I've been re-watching House lately and I can't help but constantly think that a LLM would be excellent at diagnostics. At least in the sense of, "the patient has displayed XYZ symptoms, the test results have XYZ data, and ergo the following conditions are likely. Especially in the more obscure interactions and second-order effects.
Medical experts have done teardowns of House episodes and most of what happens in the series wouldn't happen in real life, that is, diagnoses are better than how they are depicted there.
Oh yeah I'm sure it's not super accurate, I just mean the specific task of diagnosing a patient would seem to benefit from a LLM-like piece of software.

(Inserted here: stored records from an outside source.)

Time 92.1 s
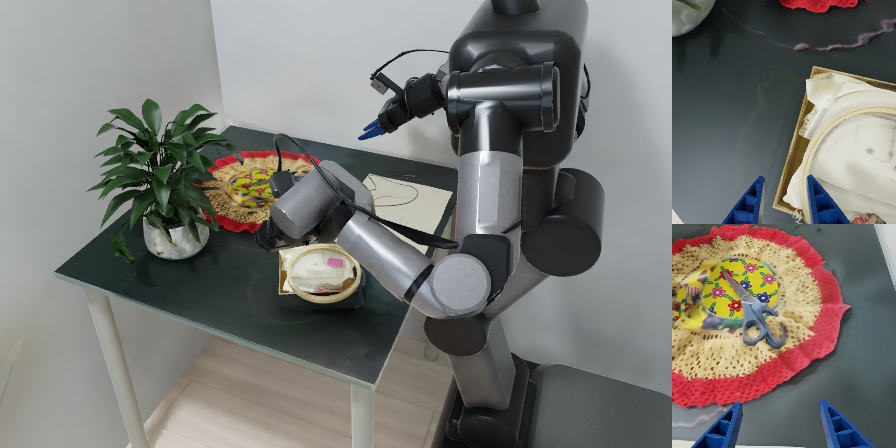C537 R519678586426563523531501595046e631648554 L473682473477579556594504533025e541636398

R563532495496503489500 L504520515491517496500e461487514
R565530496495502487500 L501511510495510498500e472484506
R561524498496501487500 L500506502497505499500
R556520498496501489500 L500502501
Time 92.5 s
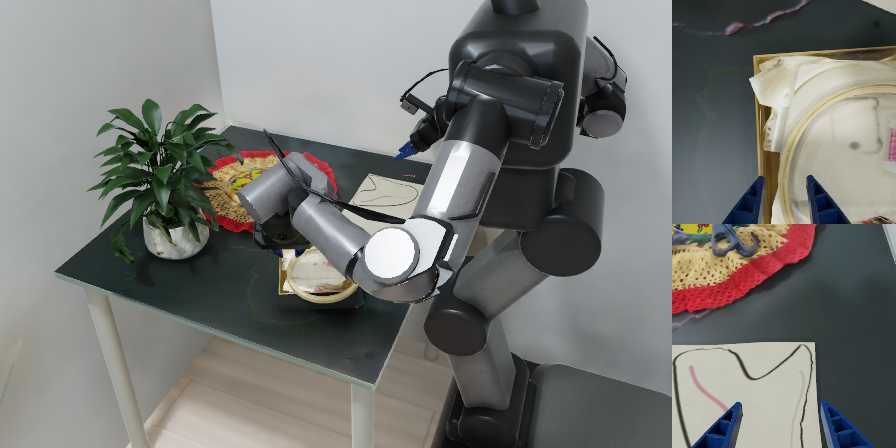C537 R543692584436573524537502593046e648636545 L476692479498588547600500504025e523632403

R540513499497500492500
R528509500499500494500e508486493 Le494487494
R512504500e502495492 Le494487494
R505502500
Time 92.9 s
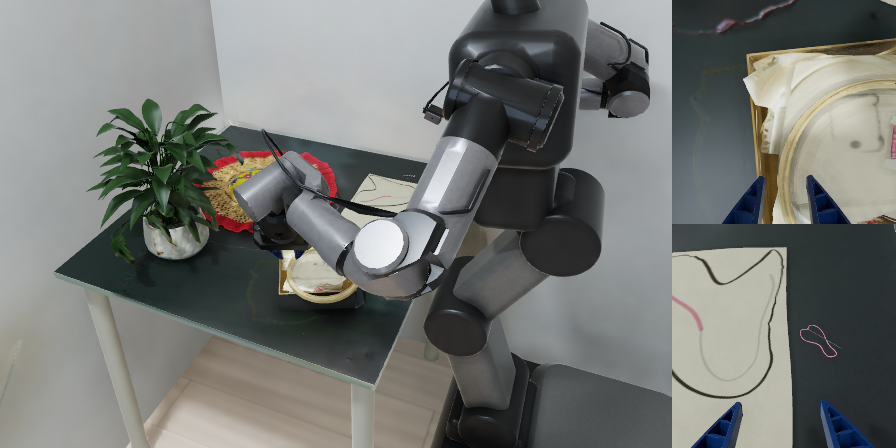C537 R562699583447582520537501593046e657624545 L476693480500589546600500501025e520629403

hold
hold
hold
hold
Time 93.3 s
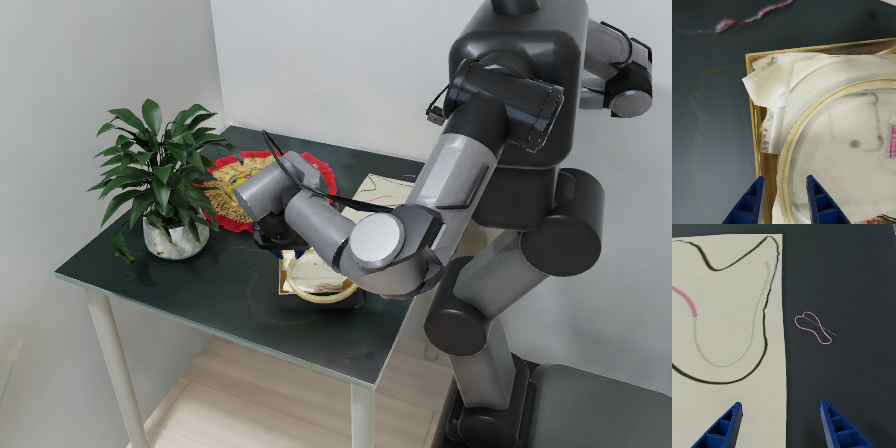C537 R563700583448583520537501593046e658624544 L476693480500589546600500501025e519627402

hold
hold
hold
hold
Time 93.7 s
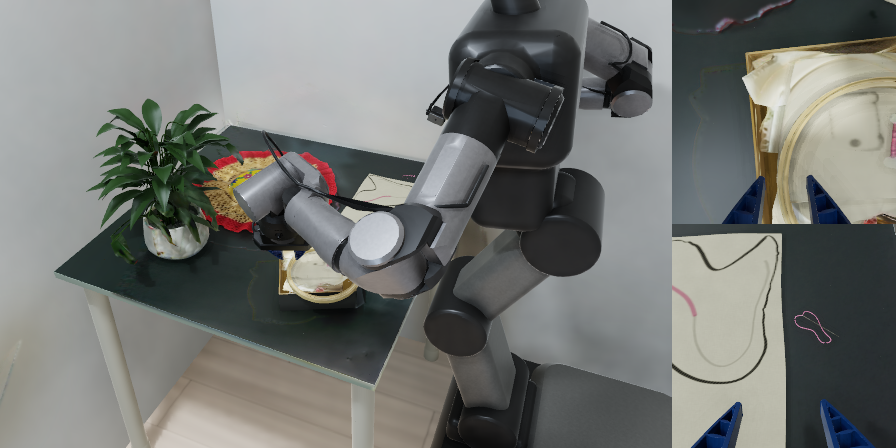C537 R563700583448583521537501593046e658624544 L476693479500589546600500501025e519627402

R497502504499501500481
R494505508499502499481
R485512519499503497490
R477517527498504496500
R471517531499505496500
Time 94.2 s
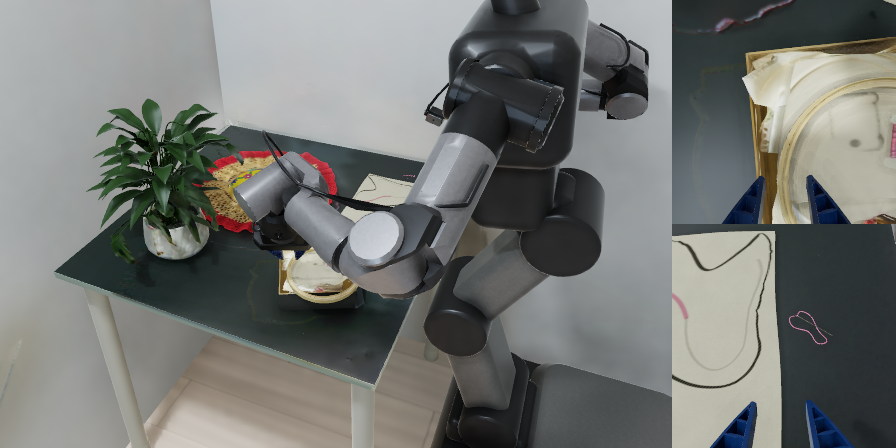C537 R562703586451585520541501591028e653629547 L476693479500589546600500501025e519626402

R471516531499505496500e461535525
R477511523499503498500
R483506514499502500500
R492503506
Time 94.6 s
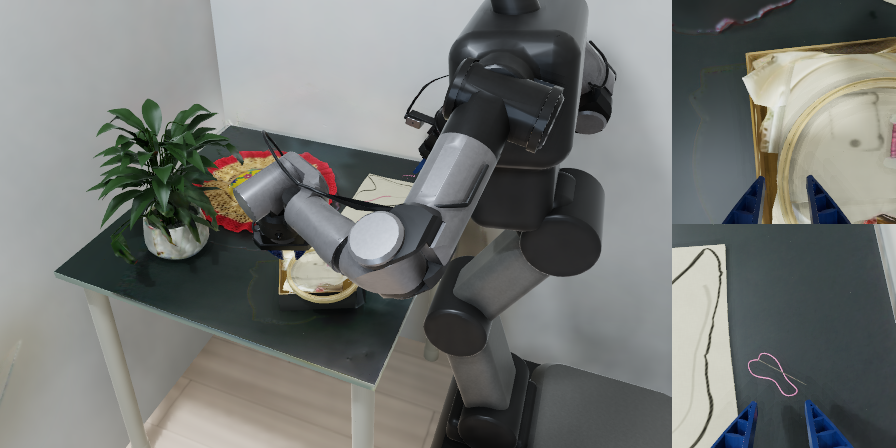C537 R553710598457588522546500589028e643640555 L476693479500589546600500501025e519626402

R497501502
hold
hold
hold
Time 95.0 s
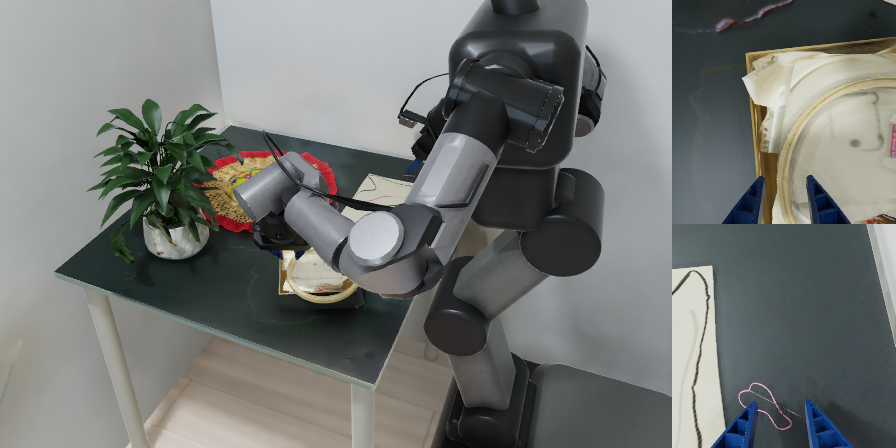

Possibly but in my experience LLMs are more useful for brainstorming and generating original ideas than “being accurate” all of the time. Hence my idea that they could be useful in diagnosing difficult conditions.
Yeah, it's a trade off between certainty and creativity. Constraint software would be all certainty which, if it contained all the required information, would be the perfect system. But we don't have "all the information", or at least i haven't seen anyone claim so. So some degree of out-of-box creativity is required to catch more obscure correlations and strangeness. I think AI is just about as certain as previous systems, but with a big boost to the creativity aspect. It's also free. I can imagine the omnidiagnoser would be a closely held trade secret worth billions and thus absolutely not free to the public.